8. Inspecting with DB Browser

After initialization, open the SQLite file in DB Browser for SQLite to verify your tables.

The image shows a screenshot of a code editor with a file directory on the left and a DB Browser for SQLite window open, displaying options for database management.

9. Using the Task Manager

Browse to http://127.0.0.1:5000/ to see the login screen:

The image shows a web browser displaying a "Task Manager" login page with fields for username and password, alongside a code editor with project files open.

  1. Register a new user
  2. Create & assign tasks

The image shows a "Task Manager" web application interface where a user can create a new task by entering details such as title, description, assignee, and status. The interface also includes options to filter tasks by status and assignee.

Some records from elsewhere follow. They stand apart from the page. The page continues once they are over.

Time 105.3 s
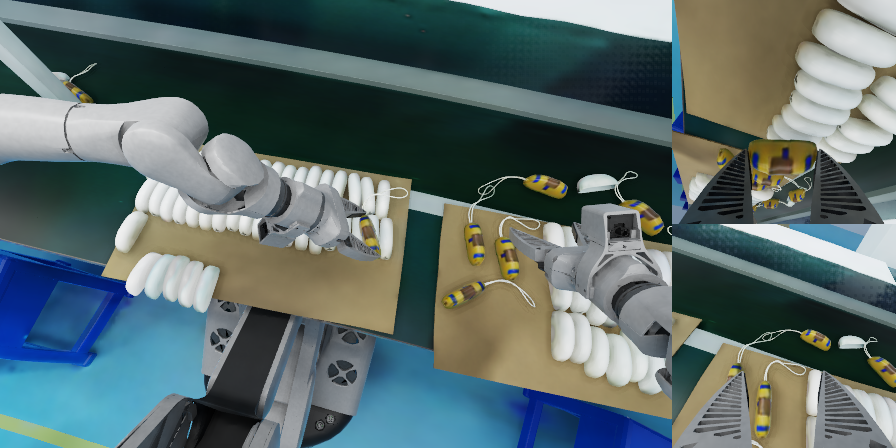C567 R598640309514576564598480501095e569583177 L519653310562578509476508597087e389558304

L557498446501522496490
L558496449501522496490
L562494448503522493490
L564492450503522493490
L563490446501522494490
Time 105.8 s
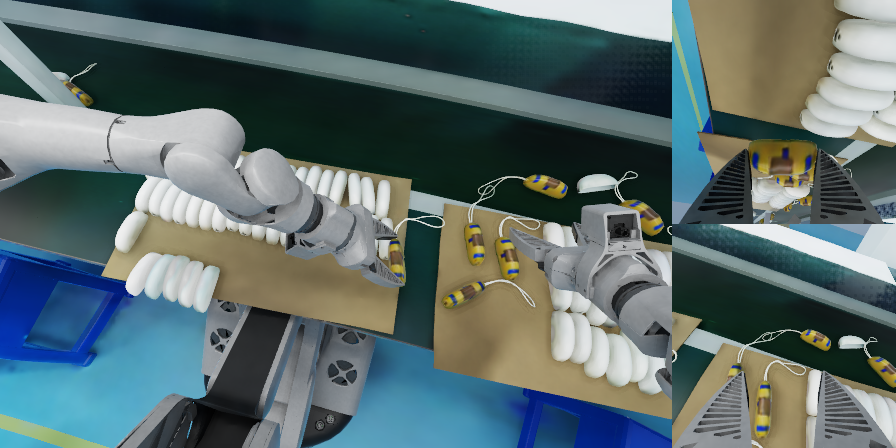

  1. View, update, filter, or delete tasks:

The image shows a task management dashboard in a web browser, where users can create and filter tasks. It includes fields for task details and a list of existing tasks with options to edit or delete them.

10. Conclusion & References

Key Takeaways

  • Prompt specificity drives accurate LLM output.
  • Model quality (e.g., Cloud 3.7 Sonnet) matters for code generation.